JP5365090B2 - Elevator equipment - Google Patents

Abstract

<P>PROBLEM TO BE SOLVED: To obtain an elevator device provided with a car vibration restraining device for generating a suction force between a car and a landing floor, and preventing vertical vibration, by which a car level is fluctuating, by actuating the car vibration restraining device. <P>SOLUTION: This elevator device includes an elevator control device 5 for correcting the level of a car 10 by controlling a hoisting machine 6 to eliminate variation of a car stopping level due to change of an elongation amount of a rope 8 based on variation of a load in a car 10. The device includes: floor-landing level detection devices 12, 14 for detecting that the car 10 arrives at a stand 13 of a landing floor and transmitting position information of the car 10 to the elevator control device 5; and a car vibration restraining device 16 for generating a suction force between the car 10 and the stand 13 at the landing floor by a command of the elevator control device 5 based on signals from the floor-landing level detection devices 12, 14. <P>COPYRIGHT: (C)2010,JPO&amp;INPIT

Description

  The present invention relates to an elevator apparatus, and more particularly to an elevator apparatus provided with a vibration suppressing device that suppresses vibration of a car caused by a change in the amount of elongation of a rope based on a change in the load on the car.

  In general, elevators require advanced floor level control that controls the level at which the car stops so as to minimize the difference between the floor level of the floored car and the level of the hall floor. . This floor level control can be broadly divided into a control for decelerating the traveling car and landing the car on the destination floor, and a change in the load in the car due to passengers getting on and off in the landing state.
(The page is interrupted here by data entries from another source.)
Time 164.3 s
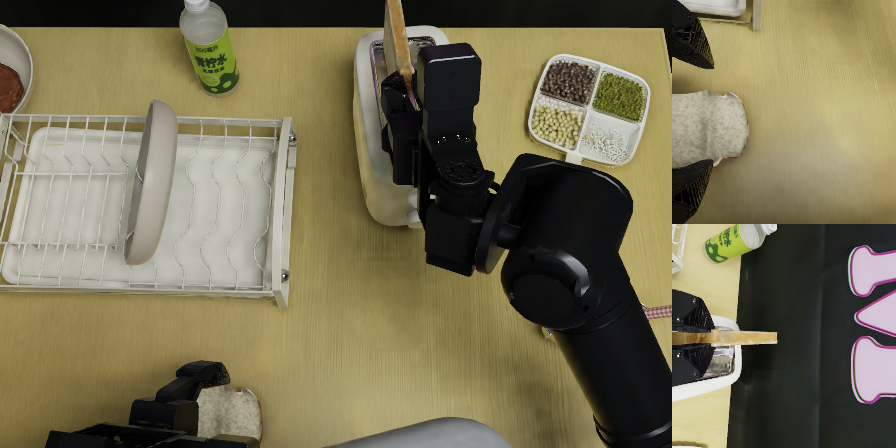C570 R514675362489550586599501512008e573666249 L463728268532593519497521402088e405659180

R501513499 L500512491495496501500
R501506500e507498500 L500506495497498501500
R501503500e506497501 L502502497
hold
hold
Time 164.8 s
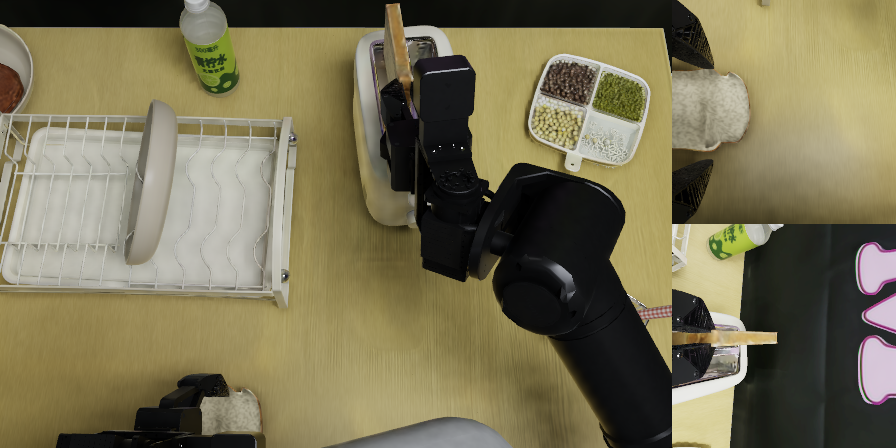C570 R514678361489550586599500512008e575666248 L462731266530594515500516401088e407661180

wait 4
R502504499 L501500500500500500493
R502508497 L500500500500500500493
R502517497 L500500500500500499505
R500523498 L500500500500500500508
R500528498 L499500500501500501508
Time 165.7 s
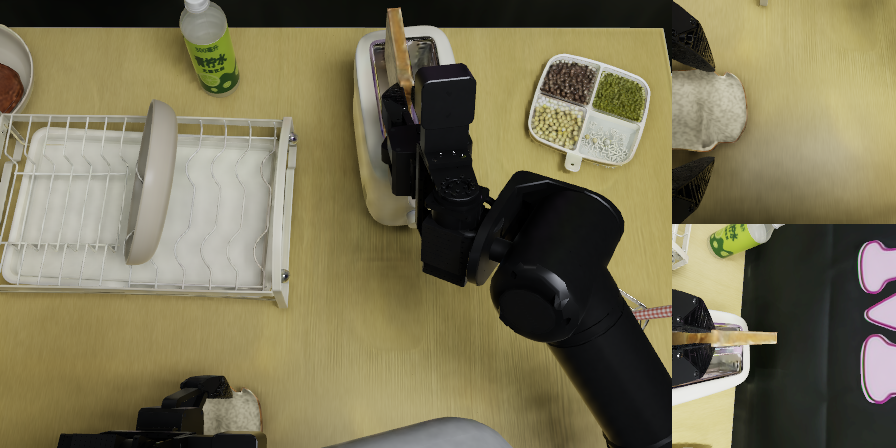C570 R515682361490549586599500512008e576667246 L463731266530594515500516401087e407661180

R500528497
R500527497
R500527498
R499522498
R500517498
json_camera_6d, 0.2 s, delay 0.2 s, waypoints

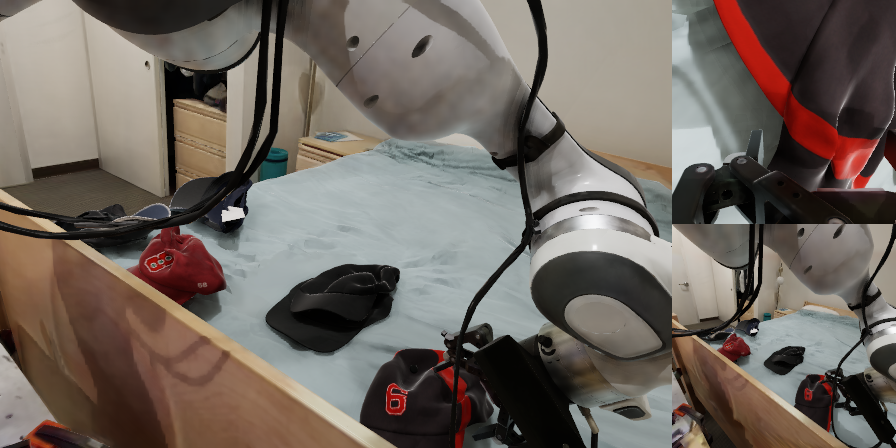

There is a control for correcting the level because the expansion / contraction amount of the main rope changes and a deviation occurs between the floor level of the car and the level of the hall floor.
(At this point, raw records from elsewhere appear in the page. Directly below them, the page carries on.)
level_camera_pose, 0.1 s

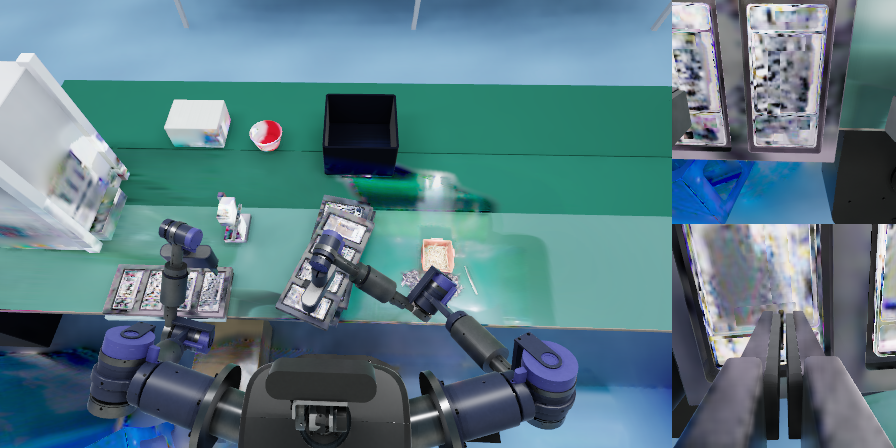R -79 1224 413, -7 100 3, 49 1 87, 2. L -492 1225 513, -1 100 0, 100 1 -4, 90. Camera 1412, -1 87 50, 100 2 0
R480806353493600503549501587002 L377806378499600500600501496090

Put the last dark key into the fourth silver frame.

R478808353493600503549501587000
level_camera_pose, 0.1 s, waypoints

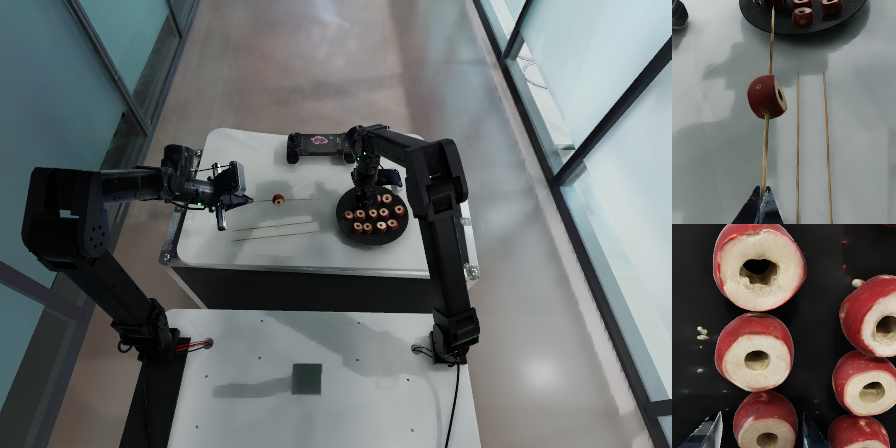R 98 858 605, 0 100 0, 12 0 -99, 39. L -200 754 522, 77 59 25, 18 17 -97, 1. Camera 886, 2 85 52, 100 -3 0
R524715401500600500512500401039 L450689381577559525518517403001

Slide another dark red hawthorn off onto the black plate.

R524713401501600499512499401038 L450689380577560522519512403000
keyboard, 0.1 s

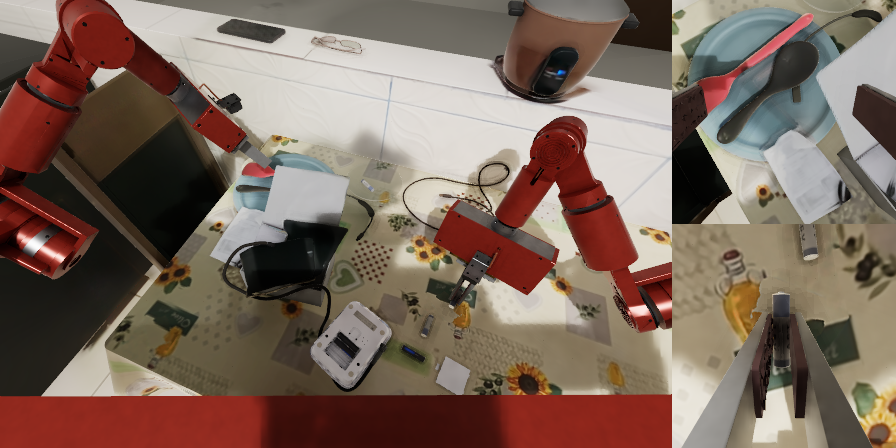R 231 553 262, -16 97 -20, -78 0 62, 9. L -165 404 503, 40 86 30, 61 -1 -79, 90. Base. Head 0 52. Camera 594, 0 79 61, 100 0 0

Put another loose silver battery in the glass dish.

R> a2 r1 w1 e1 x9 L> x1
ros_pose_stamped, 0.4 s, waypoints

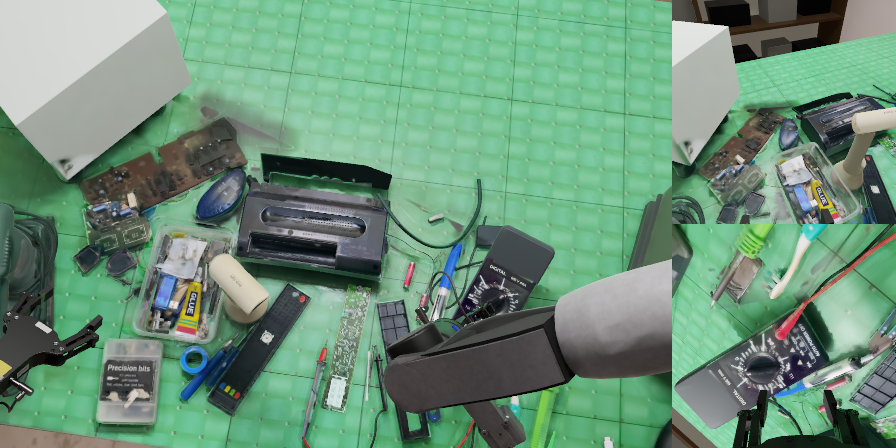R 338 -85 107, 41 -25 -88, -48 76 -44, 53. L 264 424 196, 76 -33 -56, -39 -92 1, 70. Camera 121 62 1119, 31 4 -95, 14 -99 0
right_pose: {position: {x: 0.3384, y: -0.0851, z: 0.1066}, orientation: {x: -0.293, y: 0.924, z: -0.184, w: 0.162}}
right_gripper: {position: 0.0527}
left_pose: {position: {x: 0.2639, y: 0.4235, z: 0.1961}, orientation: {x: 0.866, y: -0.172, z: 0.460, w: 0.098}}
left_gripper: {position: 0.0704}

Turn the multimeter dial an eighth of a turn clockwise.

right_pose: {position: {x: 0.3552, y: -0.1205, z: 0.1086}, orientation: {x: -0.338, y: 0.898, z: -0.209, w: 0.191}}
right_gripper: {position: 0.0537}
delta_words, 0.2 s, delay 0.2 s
  With regard to the latter control, conventionally, a landing level detection device is attached to the elevator landing floor car platform, and from that device, for example, the difference between the floor level of the landing car and the level of the hall floor is predetermined. It is configured to output an ON signal when it is within the value, and an OFF signal when it exceeds a predetermined value. When the level difference exceeds a predetermined value, the brake of the hoisting machine is released, and the hoisting machine The level correction is performed by rotating (see Patent Document 1, for example).

Japanese Patent Laid-Open No. 6-64853 (Summary Column, FIG. 4)

  In the technology disclosed in the patent document, in the case of an elevator installed in a high-rise building with a height of 200 m to 500 m, the rope becomes long and the spring constant becomes small, and the amount of change in level per unit load is small. The purpose is to prevent this because it becomes large.

  However, in the technique disclosed in the above-mentioned patent document, when the main rope is long and the spring constant of the rope system is small, as in an elevator installed in a high-rise building, the vertical vibration with the car level still fluffing is generated. There is a problem that easily occurs physically.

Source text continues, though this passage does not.